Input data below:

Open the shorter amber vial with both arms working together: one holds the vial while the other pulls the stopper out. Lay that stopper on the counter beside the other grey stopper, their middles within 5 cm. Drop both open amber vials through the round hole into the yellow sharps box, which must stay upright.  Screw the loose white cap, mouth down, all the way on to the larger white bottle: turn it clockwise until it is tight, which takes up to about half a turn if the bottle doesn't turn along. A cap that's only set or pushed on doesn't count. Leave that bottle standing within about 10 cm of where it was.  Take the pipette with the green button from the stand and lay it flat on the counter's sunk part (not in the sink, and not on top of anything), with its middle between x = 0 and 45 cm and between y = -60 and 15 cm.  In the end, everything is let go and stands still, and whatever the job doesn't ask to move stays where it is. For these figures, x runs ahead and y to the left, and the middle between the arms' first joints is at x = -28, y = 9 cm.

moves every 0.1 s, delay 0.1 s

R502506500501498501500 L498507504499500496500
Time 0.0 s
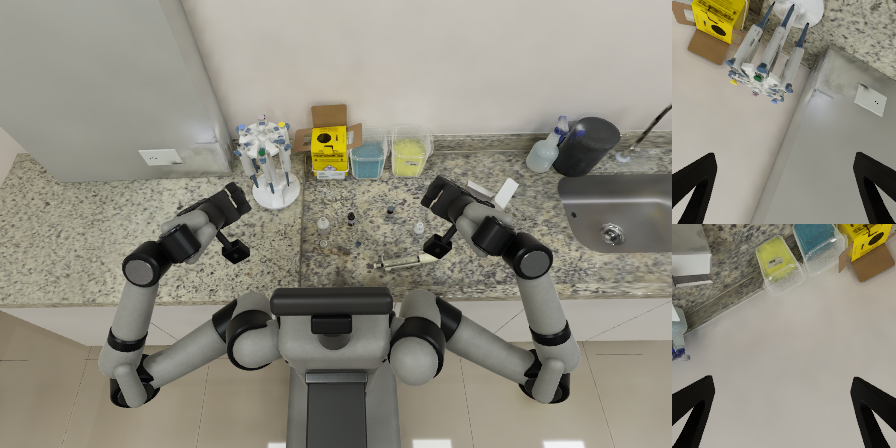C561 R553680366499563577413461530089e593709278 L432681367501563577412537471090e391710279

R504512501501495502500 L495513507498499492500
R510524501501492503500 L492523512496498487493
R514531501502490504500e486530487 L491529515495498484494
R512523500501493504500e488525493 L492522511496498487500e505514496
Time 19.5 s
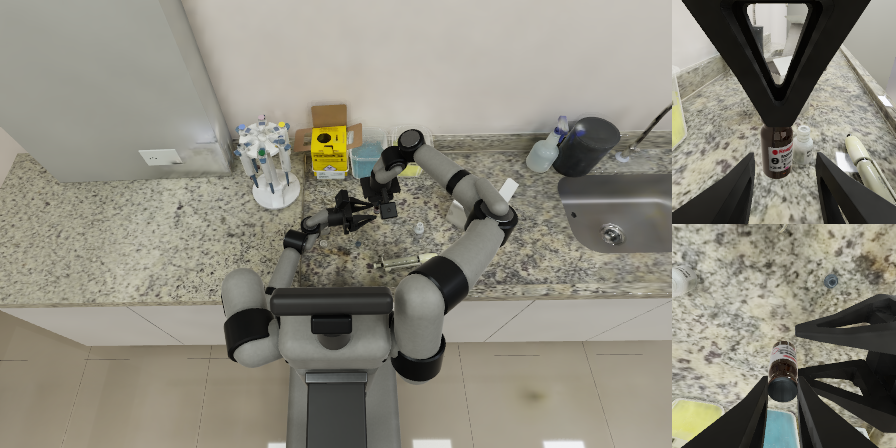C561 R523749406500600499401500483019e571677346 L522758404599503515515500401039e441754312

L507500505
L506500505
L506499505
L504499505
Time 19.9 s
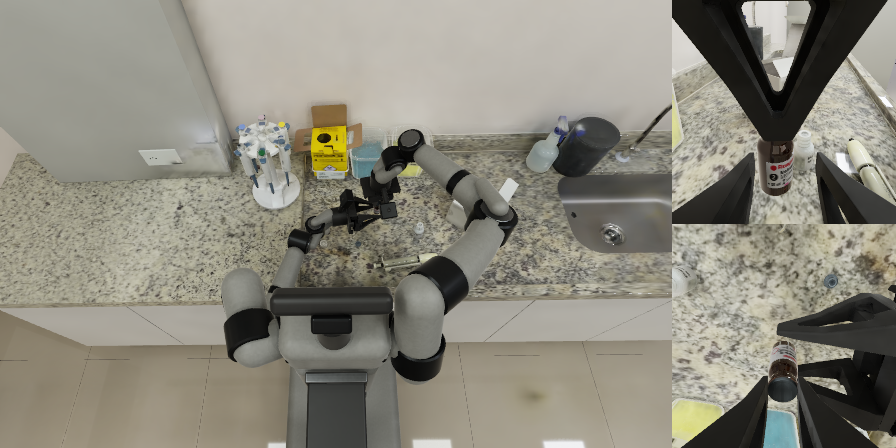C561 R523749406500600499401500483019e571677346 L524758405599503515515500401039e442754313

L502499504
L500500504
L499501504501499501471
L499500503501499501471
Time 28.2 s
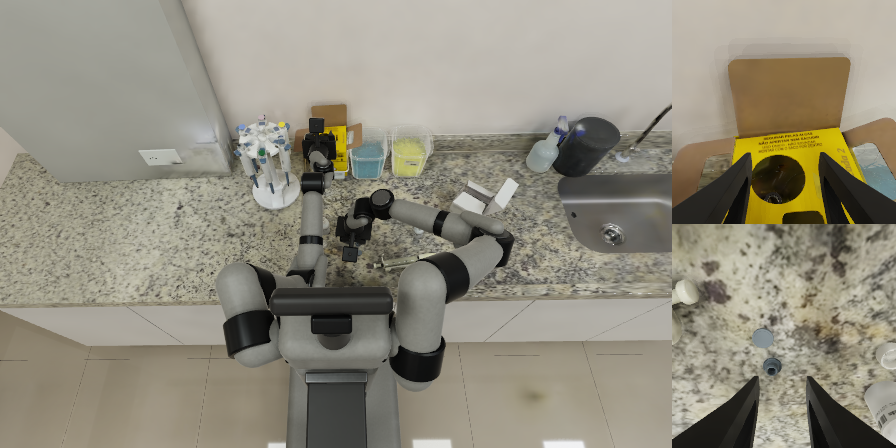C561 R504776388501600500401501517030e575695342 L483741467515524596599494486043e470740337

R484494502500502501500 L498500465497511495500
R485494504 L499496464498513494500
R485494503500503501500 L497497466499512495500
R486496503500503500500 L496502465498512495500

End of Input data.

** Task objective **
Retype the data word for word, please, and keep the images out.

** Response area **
Open the shorter amber vial with both arms working together: one holds the vial while the other pulls the stopper out. Lay that stopper on the counter beside the other grey stopper, their middles within 5 cm. Drop both open amber vials through the round hole into the yellow sharps box, which must stay upright.  Screw the loose white cap, mouth down, all the way on to the larger white bottle: turn it clockwise until it is tight, which takes up to about half a turn if the bottle doesn't turn along. A cap that's only set or pushed on doesn't count. Leave that bottle standing within about 10 cm of where it was.  Take the pipette with the green button from the stand and lay it flat on the counter's sunk part (not in the sink, and not on top of anything), with its middle between x = 0 and 45 cm and between y = -60 and 15 cm.  In the end, everything is let go and stands still, and whatever the job doesn't ask to move stays where it is. For these figures, x runs ahead and y to the left, and the middle between the arms' first joints is at x = -28, y = 9 cm.

moves every 0.1 s, delay 0.1 s

R502506500501498501500 L498507504499500496500
Time 0.0 s
C561 R553680366499563577413461530089e593709278 L432681367501563577412537471090e391710279

R504512501501495502500 L495513507498499492500
R510524501501492503500 L492523512496498487493
R514531501502490504500e486530487 L491529515495498484494
R512523500501493504500e488525493 L492522511496498487500e505514496
Time 19.5 s
C561 R523749406500600499401500483019e571677346 L522758404599503515515500401039e441754312

L507500505
L506500505
L506499505
L504499505
Time 19.9 s
C561 R523749406500600499401500483019e571677346 L524758405599503515515500401039e442754313

L502499504
L500500504
L499501504501499501471
L499500503501499501471
Time 28.2 s
C561 R504776388501600500401501517030e575695342 L483741467515524596599494486043e470740337

R484494502500502501500 L498500465497511495500
R485494504 L499496464498513494500
R485494503500503501500 L497497466499512495500
R486496503500503500500 L496502465498512495500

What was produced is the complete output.